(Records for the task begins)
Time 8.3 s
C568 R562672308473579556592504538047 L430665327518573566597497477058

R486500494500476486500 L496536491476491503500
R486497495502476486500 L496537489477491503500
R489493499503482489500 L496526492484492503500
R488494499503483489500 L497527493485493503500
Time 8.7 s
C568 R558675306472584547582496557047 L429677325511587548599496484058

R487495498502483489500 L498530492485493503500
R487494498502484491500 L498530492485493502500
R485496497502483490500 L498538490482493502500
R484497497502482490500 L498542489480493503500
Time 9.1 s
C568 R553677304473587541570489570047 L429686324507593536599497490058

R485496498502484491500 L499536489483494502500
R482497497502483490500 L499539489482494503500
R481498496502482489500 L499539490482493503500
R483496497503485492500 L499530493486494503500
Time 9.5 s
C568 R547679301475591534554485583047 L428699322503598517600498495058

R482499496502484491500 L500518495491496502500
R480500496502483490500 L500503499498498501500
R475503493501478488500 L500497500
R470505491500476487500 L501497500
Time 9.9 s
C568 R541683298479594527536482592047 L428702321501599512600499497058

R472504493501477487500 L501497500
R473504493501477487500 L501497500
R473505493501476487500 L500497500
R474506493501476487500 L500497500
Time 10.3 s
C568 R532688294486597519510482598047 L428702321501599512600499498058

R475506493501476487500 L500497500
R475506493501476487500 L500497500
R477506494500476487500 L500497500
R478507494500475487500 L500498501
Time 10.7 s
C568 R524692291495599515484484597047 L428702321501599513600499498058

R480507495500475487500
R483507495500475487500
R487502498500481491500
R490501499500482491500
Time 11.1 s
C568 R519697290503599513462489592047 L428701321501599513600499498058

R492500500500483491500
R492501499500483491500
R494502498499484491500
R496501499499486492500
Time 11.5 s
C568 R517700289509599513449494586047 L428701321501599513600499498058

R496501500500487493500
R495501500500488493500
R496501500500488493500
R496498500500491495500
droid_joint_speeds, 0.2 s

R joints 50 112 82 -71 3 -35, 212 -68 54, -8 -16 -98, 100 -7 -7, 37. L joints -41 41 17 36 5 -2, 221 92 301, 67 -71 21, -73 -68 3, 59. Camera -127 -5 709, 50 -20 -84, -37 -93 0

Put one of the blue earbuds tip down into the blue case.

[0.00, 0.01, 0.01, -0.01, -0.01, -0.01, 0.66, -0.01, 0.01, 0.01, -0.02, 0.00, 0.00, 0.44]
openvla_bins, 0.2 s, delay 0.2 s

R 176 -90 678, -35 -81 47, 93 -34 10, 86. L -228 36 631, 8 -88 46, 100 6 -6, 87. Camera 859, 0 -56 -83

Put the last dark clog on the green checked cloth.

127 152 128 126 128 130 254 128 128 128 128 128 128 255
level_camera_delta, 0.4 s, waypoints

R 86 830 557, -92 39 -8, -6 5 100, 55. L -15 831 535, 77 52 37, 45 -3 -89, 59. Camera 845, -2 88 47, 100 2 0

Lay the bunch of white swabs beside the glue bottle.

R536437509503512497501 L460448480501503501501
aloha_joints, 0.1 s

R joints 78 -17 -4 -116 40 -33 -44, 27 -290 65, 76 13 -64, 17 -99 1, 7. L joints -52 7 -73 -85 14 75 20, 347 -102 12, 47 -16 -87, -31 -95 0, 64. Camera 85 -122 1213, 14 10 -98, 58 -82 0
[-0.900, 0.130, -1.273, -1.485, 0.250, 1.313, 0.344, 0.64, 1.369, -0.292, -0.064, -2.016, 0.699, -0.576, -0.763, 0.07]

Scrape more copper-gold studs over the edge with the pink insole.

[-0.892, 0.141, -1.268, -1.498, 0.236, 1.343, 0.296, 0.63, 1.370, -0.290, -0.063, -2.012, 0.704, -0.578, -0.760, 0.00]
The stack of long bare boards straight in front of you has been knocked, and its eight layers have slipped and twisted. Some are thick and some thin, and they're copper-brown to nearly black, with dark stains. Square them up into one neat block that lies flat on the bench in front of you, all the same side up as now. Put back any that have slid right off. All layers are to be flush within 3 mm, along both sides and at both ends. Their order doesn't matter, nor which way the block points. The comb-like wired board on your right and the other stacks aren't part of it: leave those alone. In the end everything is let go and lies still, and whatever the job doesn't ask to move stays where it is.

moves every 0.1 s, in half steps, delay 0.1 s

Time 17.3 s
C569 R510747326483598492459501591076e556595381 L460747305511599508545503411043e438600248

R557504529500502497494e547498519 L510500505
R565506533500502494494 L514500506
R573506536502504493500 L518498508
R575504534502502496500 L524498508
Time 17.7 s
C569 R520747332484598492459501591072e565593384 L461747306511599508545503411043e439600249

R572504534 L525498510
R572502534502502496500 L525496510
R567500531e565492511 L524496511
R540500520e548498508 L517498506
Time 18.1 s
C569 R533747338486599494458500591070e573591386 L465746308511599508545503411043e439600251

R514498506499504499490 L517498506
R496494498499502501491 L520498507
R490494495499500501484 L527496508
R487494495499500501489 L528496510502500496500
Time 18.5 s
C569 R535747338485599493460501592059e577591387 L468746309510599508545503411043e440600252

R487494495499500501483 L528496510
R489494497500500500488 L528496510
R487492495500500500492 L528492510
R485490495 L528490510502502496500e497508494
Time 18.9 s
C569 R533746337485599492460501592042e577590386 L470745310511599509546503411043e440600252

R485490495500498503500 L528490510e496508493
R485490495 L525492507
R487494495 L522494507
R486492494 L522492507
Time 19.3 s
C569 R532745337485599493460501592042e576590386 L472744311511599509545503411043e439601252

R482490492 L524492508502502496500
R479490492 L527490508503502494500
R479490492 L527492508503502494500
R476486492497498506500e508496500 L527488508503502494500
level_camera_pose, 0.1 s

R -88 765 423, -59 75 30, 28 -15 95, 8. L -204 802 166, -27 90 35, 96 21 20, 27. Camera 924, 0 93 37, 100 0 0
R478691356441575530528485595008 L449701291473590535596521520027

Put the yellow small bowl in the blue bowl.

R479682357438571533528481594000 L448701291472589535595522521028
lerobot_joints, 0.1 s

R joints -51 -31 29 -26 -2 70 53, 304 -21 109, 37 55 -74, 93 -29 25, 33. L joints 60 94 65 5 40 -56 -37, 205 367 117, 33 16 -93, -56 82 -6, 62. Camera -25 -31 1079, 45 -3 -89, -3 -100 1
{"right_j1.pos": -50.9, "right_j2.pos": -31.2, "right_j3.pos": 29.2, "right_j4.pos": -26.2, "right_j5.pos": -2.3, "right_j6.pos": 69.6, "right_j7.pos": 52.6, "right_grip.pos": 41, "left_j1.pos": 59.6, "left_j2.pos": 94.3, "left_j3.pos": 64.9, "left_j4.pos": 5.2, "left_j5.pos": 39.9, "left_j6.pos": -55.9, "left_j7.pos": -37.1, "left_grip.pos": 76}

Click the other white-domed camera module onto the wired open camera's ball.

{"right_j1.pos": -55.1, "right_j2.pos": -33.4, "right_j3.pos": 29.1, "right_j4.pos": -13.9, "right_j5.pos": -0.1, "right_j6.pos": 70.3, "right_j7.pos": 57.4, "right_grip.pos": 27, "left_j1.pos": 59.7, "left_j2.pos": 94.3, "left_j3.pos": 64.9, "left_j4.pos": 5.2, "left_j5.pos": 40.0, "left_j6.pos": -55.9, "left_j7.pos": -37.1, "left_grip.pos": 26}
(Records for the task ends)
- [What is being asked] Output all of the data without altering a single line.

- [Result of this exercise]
Time 8.3 s
C568 R562672308473579556592504538047 L430665327518573566597497477058

R486500494500476486500 L496536491476491503500
R486497495502476486500 L496537489477491503500
R489493499503482489500 L496526492484492503500
R488494499503483489500 L497527493485493503500
Time 8.7 s
C568 R558675306472584547582496557047 L429677325511587548599496484058

R487495498502483489500 L498530492485493503500
R487494498502484491500 L498530492485493502500
R485496497502483490500 L498538490482493502500
R484497497502482490500 L498542489480493503500
Time 9.1 s
C568 R553677304473587541570489570047 L429686324507593536599497490058

R485496498502484491500 L499536489483494502500
R482497497502483490500 L499539489482494503500
R481498496502482489500 L499539490482493503500
R483496497503485492500 L499530493486494503500
Time 9.5 s
C568 R547679301475591534554485583047 L428699322503598517600498495058

R482499496502484491500 L500518495491496502500
R480500496502483490500 L500503499498498501500
R475503493501478488500 L500497500
R470505491500476487500 L501497500
Time 9.9 s
C568 R541683298479594527536482592047 L428702321501599512600499497058

R472504493501477487500 L501497500
R473504493501477487500 L501497500
R473505493501476487500 L500497500
R474506493501476487500 L500497500
Time 10.3 s
C568 R532688294486597519510482598047 L428702321501599512600499498058

R475506493501476487500 L500497500
R475506493501476487500 L500497500
R477506494500476487500 L500497500
R478507494500475487500 L500498501
Time 10.7 s
C568 R524692291495599515484484597047 L428702321501599513600499498058

R480507495500475487500
R483507495500475487500
R487502498500481491500
R490501499500482491500
Time 11.1 s
C568 R519697290503599513462489592047 L428701321501599513600499498058

R492500500500483491500
R492501499500483491500
R494502498499484491500
R496501499499486492500
Time 11.5 s
C568 R517700289509599513449494586047 L428701321501599513600499498058

R496501500500487493500
R495501500500488493500
R496501500500488493500
R496498500500491495500
droid_joint_speeds, 0.2 s

R joints 50 112 82 -71 3 -35, 212 -68 54, -8 -16 -98, 100 -7 -7, 37. L joints -41 41 17 36 5 -2, 221 92 301, 67 -71 21, -73 -68 3, 59. Camera -127 -5 709, 50 -20 -84, -37 -93 0

Put one of the blue earbuds tip down into the blue case.

[0.00, 0.01, 0.01, -0.01, -0.01, -0.01, 0.66, -0.01, 0.01, 0.01, -0.02, 0.00, 0.00, 0.44]
openvla_bins, 0.2 s, delay 0.2 s

R 176 -90 678, -35 -81 47, 93 -34 10, 86. L -228 36 631, 8 -88 46, 100 6 -6, 87. Camera 859, 0 -56 -83

Put the last dark clog on the green checked cloth.

127 152 128 126 128 130 254 128 128 128 128 128 128 255
level_camera_delta, 0.4 s, waypoints

R 86 830 557, -92 39 -8, -6 5 100, 55. L -15 831 535, 77 52 37, 45 -3 -89, 59. Camera 845, -2 88 47, 100 2 0

Lay the bunch of white swabs beside the glue bottle.

R536437509503512497501 L460448480501503501501
aloha_joints, 0.1 s

R joints 78 -17 -4 -116 40 -33 -44, 27 -290 65, 76 13 -64, 17 -99 1, 7. L joints -52 7 -73 -85 14 75 20, 347 -102 12, 47 -16 -87, -31 -95 0, 64. Camera 85 -122 1213, 14 10 -98, 58 -82 0
[-0.900, 0.130, -1.273, -1.485, 0.250, 1.313, 0.344, 0.64, 1.369, -0.292, -0.064, -2.016, 0.699, -0.576, -0.763, 0.07]

Scrape more copper-gold studs over the edge with the pink insole.

[-0.892, 0.141, -1.268, -1.498, 0.236, 1.343, 0.296, 0.63, 1.370, -0.290, -0.063, -2.012, 0.704, -0.578, -0.760, 0.00]
The stack of long bare boards straight in front of you has been knocked, and its eight layers have slipped and twisted. Some are thick and some thin, and they're copper-brown to nearly black, with dark stains. Square them up into one neat block that lies flat on the bench in front of you, all the same side up as now. Put back any that have slid right off. All layers are to be flush within 3 mm, along both sides and at both ends. Their order doesn't matter, nor which way the block points. The comb-like wired board on your right and the other stacks aren't part of it: leave those alone. In the end everything is let go and lies still, and whatever the job doesn't ask to move stays where it is.

moves every 0.1 s, in half steps, delay 0.1 s

Time 17.3 s
C569 R510747326483598492459501591076e556595381 L460747305511599508545503411043e438600248

R557504529500502497494e547498519 L510500505
R565506533500502494494 L514500506
R573506536502504493500 L518498508
R575504534502502496500 L524498508
Time 17.7 s
C569 R520747332484598492459501591072e565593384 L461747306511599508545503411043e439600249

R572504534 L525498510
R572502534502502496500 L525496510
R567500531e565492511 L524496511
R540500520e548498508 L517498506
Time 18.1 s
C569 R533747338486599494458500591070e573591386 L465746308511599508545503411043e439600251

R514498506499504499490 L517498506
R496494498499502501491 L520498507
R490494495499500501484 L527496508
R487494495499500501489 L528496510502500496500
Time 18.5 s
C569 R535747338485599493460501592059e577591387 L468746309510599508545503411043e440600252

R487494495499500501483 L528496510
R489494497500500500488 L528496510
R487492495500500500492 L528492510
R485490495 L528490510502502496500e497508494
Time 18.9 s
C569 R533746337485599492460501592042e577590386 L470745310511599509546503411043e440600252

R485490495500498503500 L528490510e496508493
R485490495 L525492507
R487494495 L522494507
R486492494 L522492507
Time 19.3 s
C569 R532745337485599493460501592042e576590386 L472744311511599509545503411043e439601252

R482490492 L524492508502502496500
R479490492 L527490508503502494500
R479490492 L527492508503502494500
R476486492497498506500e508496500 L527488508503502494500
level_camera_pose, 0.1 s

R -88 765 423, -59 75 30, 28 -15 95, 8. L -204 802 166, -27 90 35, 96 21 20, 27. Camera 924, 0 93 37, 100 0 0
R478691356441575530528485595008 L449701291473590535596521520027

Put the yellow small bowl in the blue bowl.

R479682357438571533528481594000 L448701291472589535595522521028
lerobot_joints, 0.1 s

R joints -51 -31 29 -26 -2 70 53, 304 -21 109, 37 55 -74, 93 -29 25, 33. L joints 60 94 65 5 40 -56 -37, 205 367 117, 33 16 -93, -56 82 -6, 62. Camera -25 -31 1079, 45 -3 -89, -3 -100 1
{"right_j1.pos": -50.9, "right_j2.pos": -31.2, "right_j3.pos": 29.2, "right_j4.pos": -26.2, "right_j5.pos": -2.3, "right_j6.pos": 69.6, "right_j7.pos": 52.6, "right_grip.pos": 41, "left_j1.pos": 59.6, "left_j2.pos": 94.3, "left_j3.pos": 64.9, "left_j4.pos": 5.2, "left_j5.pos": 39.9, "left_j6.pos": -55.9, "left_j7.pos": -37.1, "left_grip.pos": 76}

Click the other white-domed camera module onto the wired open camera's ball.

{"right_j1.pos": -55.1, "right_j2.pos": -33.4, "right_j3.pos": 29.1, "right_j4.pos": -13.9, "right_j5.pos": -0.1, "right_j6.pos": 70.3, "right_j7.pos": 57.4, "right_grip.pos": 27, "left_j1.pos": 59.7, "left_j2.pos": 94.3, "left_j3.pos": 64.9, "left_j4.pos": 5.2, "left_j5.pos": 40.0, "left_j6.pos": -55.9, "left_j7.pos": -37.1, "left_grip.pos": 26}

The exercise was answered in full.